Multicast communication raises many data management issues that either do not arise in unicast communication, or that obviously require different solutions than the standard methods used in unicast settings. As an illustrative example consider the application of a highly scalable Web server. The objective of the Web server application is to scale to a large client population, and scalability will be accomplished by using the middleware. In the middleware, the server can disseminate data by choosing any combination of the following three schemes: multicast push, multicast pull, and unicast push. In multicast push the server repeatedly sends information to the clients without explicit client requests. (For example, television is a classic multicast push system). Multicast push is an ideal fit for asymmetric communication links, such as satellites and base station methods, where there is little or no bandwidth from the client to the server. For the same reason, multicast push is also ideal to achieve maximal scalability of Internet hot spots. Hence, generally multicast push should be restricted to hot resources. In multicast pull, the clients make explicit requests for resources, and the server broadcasts the responses to all members of the multicast group. If multiple clients request the same resource at approximately the same time, the server may aggregate these requests, and only broadcast the resource once. One would expect that this possibility of aggregation would improve user perceived performance for the same reason that proxy caches improve performance, that is, it is common for different users to make requests to the same resource. Multicast pull is a good fit for ``warm resources'' for which repetitive multicast push cannot be justified, while there is an advantage in aggregating concurrent client requests. Traditional unicast pull is reserved for cold documents. The end-user should not perceive that Web resources are downloaded with a variety of methods, as the browser and the middleware shield the user from the details of the multi-tier dissemination protocol.
In the Web server application, the document selection unit periodically gathers statistics on document popularity. Once statistics have been collected, the server partitions the resources into hot, warm, and cold documents. When a client wishes to request a Web document, it either downloads it from a multicast channel or it requests the document explicitly depending on whether the document is hot or not. The server also broadcasts an index of sorted URIs which quickly allows the client to determine whether the requested resource is in the hot broadcast set. On the whole, the client determines the multicast channel, downloads the appropriate portions of the index, and determines whether the resource is upcoming along the cyclic broadcast. If the request is not in the hot broadcast set, the client can make an explicit request to the server, and simultaneously starts to listen to the warm multicast channel if one is available. If the page is cold, the requested resource is returned on the same connection. If the page is warm, the clients waits on the warm multicast channel until the requested resource is transmitted. The multicast pull scheduling component resolves contention among client request for the use of the warm multicast channel and establishes the order in which pages are sent over that channel.

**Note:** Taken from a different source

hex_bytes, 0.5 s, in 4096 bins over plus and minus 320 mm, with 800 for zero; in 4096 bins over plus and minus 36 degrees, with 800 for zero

In multicast push, the server periodically broadcasts hot resources to the clients. The server chunks hot resources into nearly equal-size pages that fit into one datagram and then cyclically sends them on a single or on a layered multicast channel along with index pages. The frequency and ordering of the pages within the multicast push channel are determined by the multicast push scheduling component. Upon receipt of the desired pages, the client can buffer them to reconstruct the original resource and can cache resources to satisfy future request. The set of hot pages is cyclically multicast, and so received pages are current in that they cannot be more than one cycle out-of-date. Furthermore, certain types of consistency semantics can be guaranteed by transmitting additional information along with the control pages.